Again, could it be excused? Could it be a Fair Use if your purpose of copying it is transformative and artistic in nature? There’s oftentimes a Fair Use argument, but the act of changing somebody else’s work is to be technical. Fair Use does not make it not copyright infringement, it just excuses the infringement. So, if you change somebody else’s copyrighted work without their permission. If you modify it, you can still see the resemblance of the original cooperated work, you’ve almost certainly committed copyright infringement.
Christi: If you’re doing this for artistic or social commentary purposes you might have a Fair Use argument that would excuse the infringement.
Or if you’re teaching a class. If someone’s teaching a class about video production and proper techniques, of you know, how to edit a video say for example or how to how to shoot great landscape shots of Raleigh and they download my footage from YouTube, and they’re showing that, maybe they’ve edited it. Maybe they haven’t, but they’re showing that in their class. This is what you do this is how you do it. That’s okay?
Tony: Well, it might be now. But what if you have a licensing practice, where I have an educator’s rate, that if you want to use as part of your teaching in class, you pay me ten dollars per click or whatever. Fair Use is very fact dependent and people again like to talk about Fair Use a lot. Very rarely is it worth litigating. The most interesting corporate cases are quite often exactly that, transformative artistic Fair Use. But there are more difficult cases in the commercial context.
Christi: Is there anything you feel like we didn’t get into, that might be helpful for creative professionals, just to keep in mind when they are out there producing work and either selling it or posting it on their own social media sites, YouTube, etc., they need to remember?

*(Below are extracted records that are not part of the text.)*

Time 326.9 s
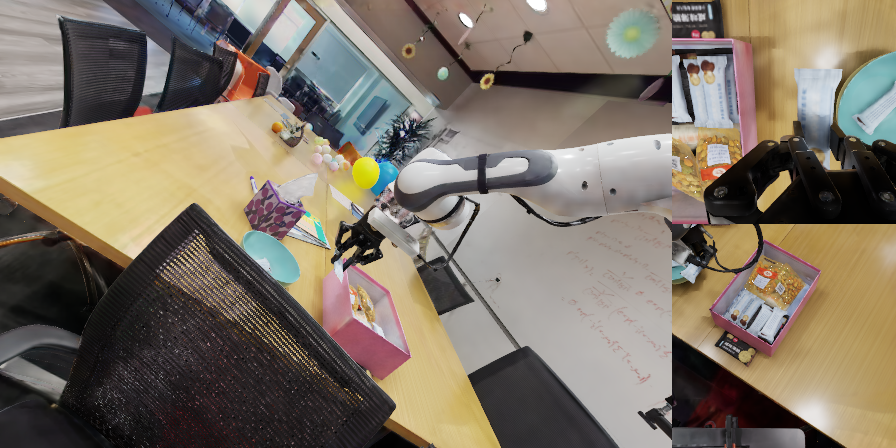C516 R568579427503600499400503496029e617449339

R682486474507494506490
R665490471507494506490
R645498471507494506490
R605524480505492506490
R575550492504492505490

Tony: One thing we haven’t touched on, one thing that I think bears repeating. If you’re in the work of selling copyrightable content, to include video content, and that’s where everything is going towards, video, and you have a work that you want to sell more than once. Particularly if you think it has mass retail legs, or any significant repeat use, you really ought to register the works. Something we haven’t talked about, is when it comes time to enforce your copyright, is a substantial difference in your rights, your enforcement rights. If the work was registered. Prior to that infringer’s first act of infringement. The thing is, is that you have to register a work before suing the infringer. It’s a prerequisite to get at a federal court. But if that work was registered prior to that infringers first active infringement, you’re in a significantly better position to enforce your works, much more remedies. The last thing, just to repeat, whenever you’re working in this area, it really pays dividends to reduce to writing what the agreement and mutual expectations are, because intellectual property, particularly on the copyright side, is very susceptible to, “he said, she said” and just simple misunderstandings about what each side thought the other would, or could do with the works.
Christi: Thank you very much for joining us, we really appreciate you sharing that insight with us and I’m sure, hopefully, this will prevent issues within our community in the future.
Tony: You’re very welcome. Thank you for having me.